Parámos para comer junto à Igreja de Notre Dame do Petit Sablon, do Séc. XV/XVI.
Da praça, situada num ponto alto da cidade, é possível ter uma panorâmica sobre a cidade de Bruxelas.
Regressámos ao "trilho" antes de chegarmos a Porte de Hal, um dos últimos vestígios da muralha exterior que cercava a cidade. Construída em 1381 deixou de ter função militar em 1564. Nesta zona da cidade o ambiente é puramente português, dado que grande parte da comunidade portuguesa se encontra aqui instalada. Nos cafés a Sagres e a Super-Bock podem ser observadas nas mãos de compatriotas sequiosos. Estamos em Saint-Gilles.
Começámos a sair das zonas históricas para passarmos a andar pelos subúrbios da cidade.
Atravessámos o Parque da Floresta, que sendo verde está longe de ser dos mais bonitos ou bem tratados da cidade. De seguida atravessámos outro parque, o Parque de Duden, algo semelhante ao anterior.

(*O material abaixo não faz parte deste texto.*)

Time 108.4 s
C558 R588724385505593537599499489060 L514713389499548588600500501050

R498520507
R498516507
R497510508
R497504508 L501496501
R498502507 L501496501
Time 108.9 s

Dezoito quilómetros de percurso que permitiram ver diversos aspectos muito diferentes de uma grande cidade como é Bruxelas. Se juntarmos os cerca de 6 quilómetros do dia anterior podemos dizer que já caminhámos por toda a cidade. Preparamo-nos agora para sair da zona urbana e encontrar as zonas campestres e florestais que cercam a cidade. A ver vamos o que nos espera.
20/04/2015
Caminhando pela Bélgica (GR12) - 1ª Parte
Esta Grande Rota que liga Amesterdão a Paris passa por Bruxelas. Por esse motivo decidimos iniciar o troço que liga Bruxelas à fronteira francesa em Moulin-Manteau.
Cada etapa implicará um bom estudo para tentar encontrar soluções de ida e de volta, no início e final de cada etapa. O recurso a comboios e autocarros será porventura a solução a adoptar.

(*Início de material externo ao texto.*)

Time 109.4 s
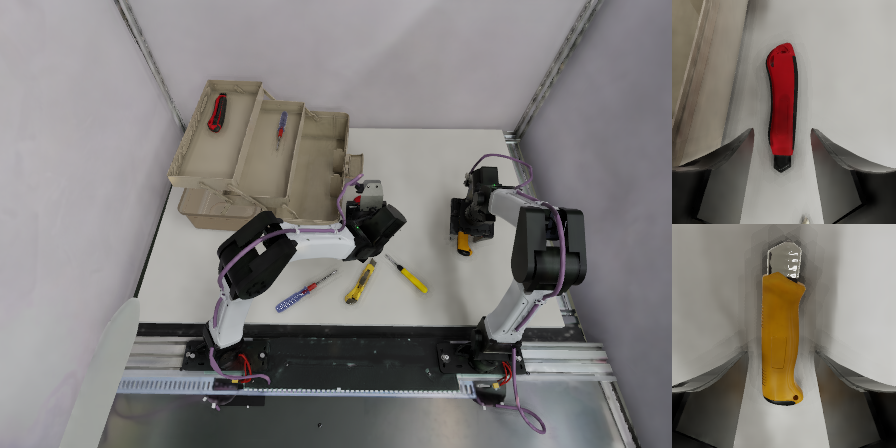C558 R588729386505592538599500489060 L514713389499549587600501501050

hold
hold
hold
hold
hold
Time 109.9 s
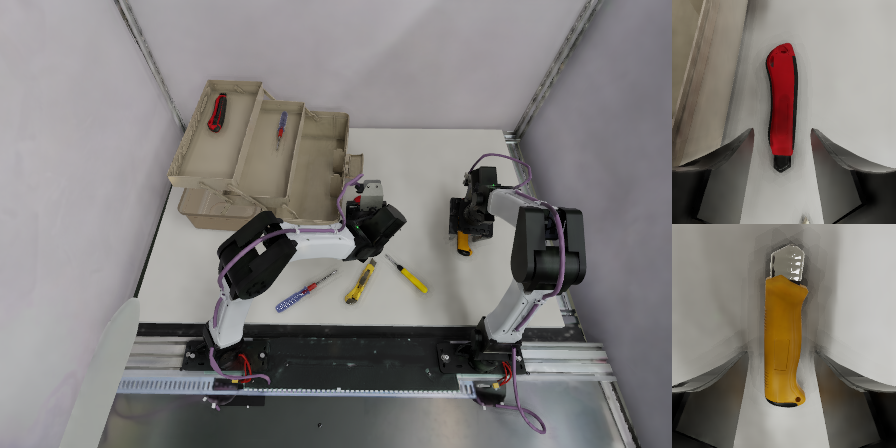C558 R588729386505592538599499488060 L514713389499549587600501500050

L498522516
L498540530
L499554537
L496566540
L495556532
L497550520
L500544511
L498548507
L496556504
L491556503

Esta fase inicial, por decorrer essencialmente em ambiente urbano, implica muita atenção à sinalética. Esta encontra-se nos caixotes do lixo, nos varões dos sinais de trânsito e árvores. Pontualmente e dependendo das zonas podem aparecer em placas de sinalização.
Iniciámos o percurso junto ao famoso Atomium, em Heizel, onde perdemos algum tempo na procura das famosas marcas dos percursos de Grande Rota. Encontradas as mesmas lá iniciámos a caminhada.

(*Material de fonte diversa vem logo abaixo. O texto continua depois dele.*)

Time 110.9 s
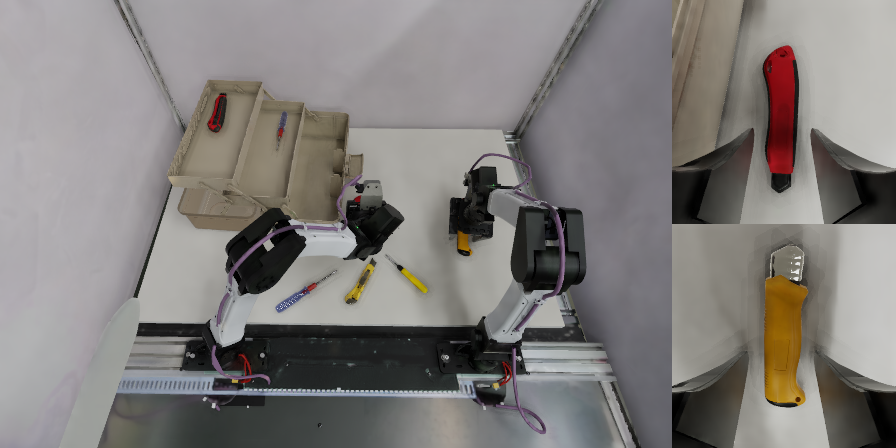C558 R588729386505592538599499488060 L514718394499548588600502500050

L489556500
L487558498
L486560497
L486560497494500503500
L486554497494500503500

Após sairmos do parque d'Osseghem entrámos no Parque de Laeken.
Este parque de dimensões apreciáveis levou-nos ao Castelo Real de Laeken. Pelo caminho passámos pelo monumento a Leopoldo I, Rei Belga entre 1831 e 1865, ano da sua morte.
Terminada a visita saímos do palácio e seguimos na direcção do Cemitério dos Artistas. O percurso não entra no cemitério, mas na passagem é possível observar as lápides antigas, artísticas e algumas mesmo imponentes de personalidades marcantes da sociedade Bruxelense.
Passa-se ao lado da Gare do Nord, estação ferroviária e daí segue-se até à Av. Rogier.
Nesta altura, por não se ter preparado a actividade devidamente, ficámos sem bateria na máquina fotográfica e em ambos os telemóveis. Decidimos acabar a actividade e regressar a casa.